Siva Power got its start eight years ago (back when it was known as Solexant), during what Mattson describes as the “heyday of solar.” Many companies were raising hundreds of millions of dollars (specifically Solyndra, MiaSolé, Nanosolar) and ramping up production of thin-film modules in the United States. At the same time, China steamrolled the market by building thousands of production lines, immediately dropping production costs and flooding the market. When the U.S. companies’ goal of getting to $1/watt production costs was quickly outmatched by China’s 70-cents/watt, the bottom dropped out for U.S. thin-film production. Solyndra and Nanosolar disappeared, and MiaSolé was bought out.
Mattson said what saved Solexant was its smaller pool of funding at the time, which didn’t allow the company to go full-bore on production like the other companies. Mattson was hired as CEO in 2011 and stopped Solexant’s production and tripled the R&D budget to try and beat China.
In addition to restarting Solexant as Siva Power in 2013, Mattson also helped usher in a new technology: switching from cadmium telluride (CdTe) to copper indium gallium selenide (CIGS) thin-film.
“Essentially we found those technologies were pretty good to get you to 70- or 80-cents/watt, but to be competitive today, you want to be cheaper than China, so you need to be 30-, 40-cents today and 20- to 30-cents in the future,” Mattson said. “Those first generation thin-film technologies just couldn’t get you there. We’re still thin-film, but it’s a completely different scale of thin-film product and manufacturing technology, a scale no one has achieved before.”
The company has spent the last four years working on R&D and is confident it has a CIGS product that can rival China and produce a giga-factory on U.S. soil. The issue now for Siva Power is moving from a technology company into manufacturing, and securing funding is a process, to say the least.
“We talk to a lot of people, kiss a lot of frogs,” Mattson said. “It’s almost $200 million to build a factory, especially at the scale we want to build it at. A lot of investors are still hurting from the loss of billions of dollars on that first wave eight years ago.”
For the United States to become a solar powerhouse, Mattson said production has to be done at home.
“The U.S. tends to fund new technologies, but when it comes to building manufacturing plants for them, we don’t want to do that,” he said. “We’ll let China do it, or let someone else do it. That’s one of the problems in America, we just invent and then someone else makes it, usually in Asia. We’re trying to stop that.”
Dependent on financing, Siva Power hopes to have revenue in two years. Mattson said there are talks with different states and the incentives they’d offer to build a factory at home. The company secured $10 million in new funding earlier this year (including a $3 million Dept. of Energy SunShot grant) and hopes to wrap up financing at the end of 2015. It will then take a year to build a factory and another year to get it going. So (fingers-crossed), 2018 might be the Year of Siva Power.

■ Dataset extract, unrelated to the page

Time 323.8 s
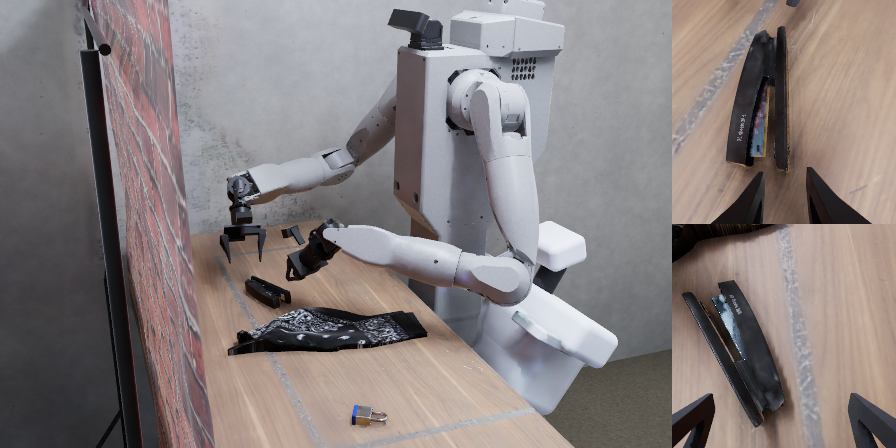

And if that’s the case, Mattson said everyone would benefit from a gigawatt-production line in the United States in a few short years.
“When we enable another halving of costs on what they’re doing in China, it opens up that much more market,” he said. “It benefits the end-user who is just getting electricity, but think about the downstream markets—the SolarCity, Sunrun—all those big development companies. They’re creating big jobs now. You drive the cost down a little further, another million homes are at grid parity. I think it keeps opening up the market. Solar is the solution.”